Given a point $P$ and two circles $\Gamma$ and $\Gamma'$ with centers $O$ and $O'$. I'm searching for a method to construct lines passing through $P$ and defining on each circle chords of same length.
A geometer professor made the following drawing to illustrate the problem.
Many thanks for any constructive idea or suggestions.
On
Suppose first that the two circles intersect each other. Let $F$ be the midpoint of the line of centres $O_1O_2$, and let $F'$ be the reflection of $F$ in the radical axis $\mathcal{R}$ of the two circles. Let $\mathcal{P}$ be the parabola with focus $F$ and directrix the line through $F'$ parallel to the radical axis $\mathcal{R}$. If $\ell$ is a line, let $X_\ell$ be the foot of the perpendicular from $F$ to $\ell$. Then $\ell$ is a tangent to $\mathcal{P}$ if and only if $X_\ell$ lies on the radical axis.
Given a point $P$, suppose that $\ell$ is a tangent to $\mathcal{P}$ that passes through $P$. Let $M_1$, $M_2$ be the feet of the perpendiculars from $O_1$, $O_2$ to the line $\ell$. The lines $O_1M_1$, $FX_\ell$, $O_2M_2$ are parallel, and $F$ is the midpoint of $O_1O_2$, and hence $X_\ell$ is the midpoint of $M_1M_2$. If this line $\ell$ intersects the two circles, forming chords of lengths $w_1$, $w_2$ respectively (and midpoints $M_1$, $M_2$), then the Intersecting Chords Theorem tells us that
$$ X_\ell M_1^2 - \frac14w_1^2 \; = \; X_\ell A \times X_\ell B \; = \; X_\ell M_2^2 - \frac14w_2^2 $$
where the radical axis meets the two circles at $A$ and $B$, and hence $w_1=w_2$.

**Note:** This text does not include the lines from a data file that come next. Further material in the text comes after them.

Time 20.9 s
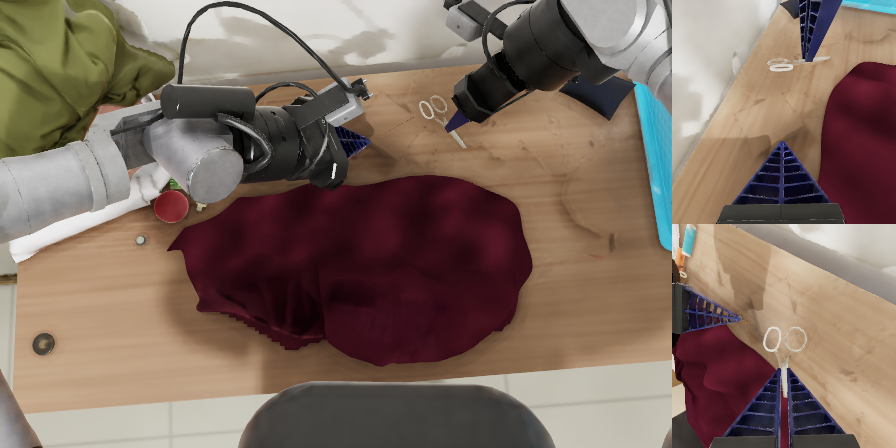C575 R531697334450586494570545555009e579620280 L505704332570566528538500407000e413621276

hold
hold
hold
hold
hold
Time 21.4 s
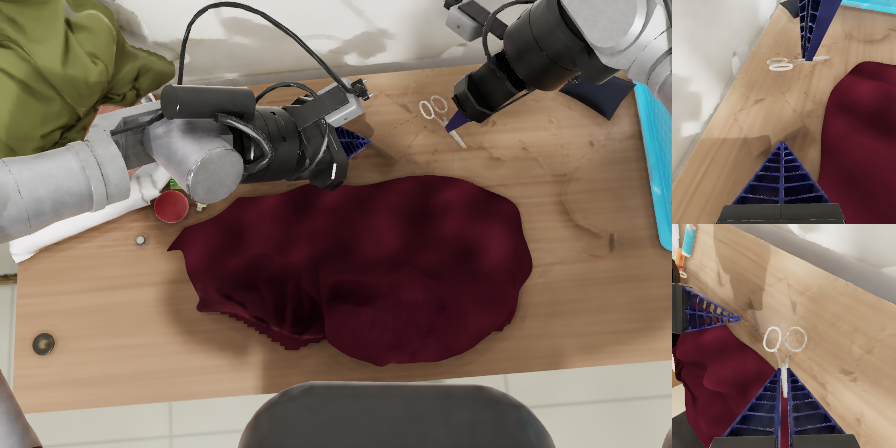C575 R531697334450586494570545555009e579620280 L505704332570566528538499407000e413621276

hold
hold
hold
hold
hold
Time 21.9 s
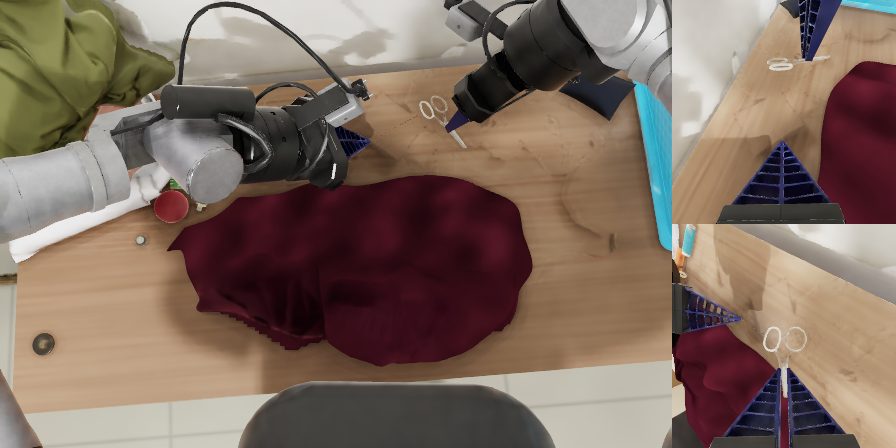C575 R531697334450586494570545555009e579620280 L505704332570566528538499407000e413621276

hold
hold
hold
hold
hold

Start with a point $P$ outside the parabola $\mathcal{P}$, and draw a circle with $FP$ as diameter. Since $P$ lies outside the parabola $\mathcal{P}$, this circle will intersect the radical axis $\mathcal{R}$ at two points $X_1$, $X_2$. The lines $PX_1$, $PX_2$ will be tangents to $\mathcal{P}$; if the lines intersect both circles, they will cut the circles in congruent chords with midpoints $M_{1,1},M_{2,1}$ and $M_{1,2},M_{2,2}$ respectively.
It is easy to show that the mutual tangents to the two circles, which pass through the external similitude centre $Se$ of the circles, are themselves tangents to $\mathcal{P}$. It is clear that the line $PX_1$ will not intersect the two circles if $P$ lies above the upper mutual tangent, and that $PX_2$ will not intersect the two circles if $P$ lies below the lower mutual tangent.
For us to be able to perform this construction, therefore, $P$ must lie outside the parabola $\mathcal{P}$ (so that the points $X_1,X_2$ exist) and also $P$ must lie outside the wedge formed by the two mutual tangents to the circles vertically opposite to $\mathcal{P}$.
If the two circles do not intersect, the basic construction remains the same, but the allowed region for $P$ is further limited. Consideration also needs to be made of where $P$ lies in relation two the two mutual tangents to the circle that meet at their internal similitude centre.
Let $r_1$ and $R_1$ the radii of $\Gamma$ and $\Gamma '$ respectively, and $w$ the length of the desired chord.
Construct two circles $\Lambda$ and $\Lambda '$ concentric to $\Gamma$ and $\Gamma '$ with radii $r$ and $R$ respectively, so that: $$r = \sqrt{r_1^2-(\frac{w}{2})^2} \quad \quad (1)$$ and $$R = \sqrt{R_1^2-(\frac{w}{2})^2}\quad \quad (2)$$ Let $OP=d$, $O'P=D$,and $OO'=L$.
Let $PS$ the height of $\triangle POO'$ relative to side $OO'$, and let's call $PS=H$ and $O'S=\delta$ for short. We have:
$$\delta = \frac{D^2-d^2+L^2}{2L} \quad \quad (3)$$
and
$$H^2 = D^2 - \delta^2 \quad \quad (4)$$
The value of $w$, so that P is a point of the secant lines that does not cross the segment $OO'$, can be found solving equations (1), (2), (3), (4) e (5).
$$\frac{LR}{R-r} -\delta = \sqrt{(\frac{HL} {R-r})^2-R^2} \quad \quad (5)$$
That value of $w$ makes the two secant lines relative to $\Gamma$ and $\Gamma '$ be also tangent lines of $\Lambda$ and $\Lambda '$.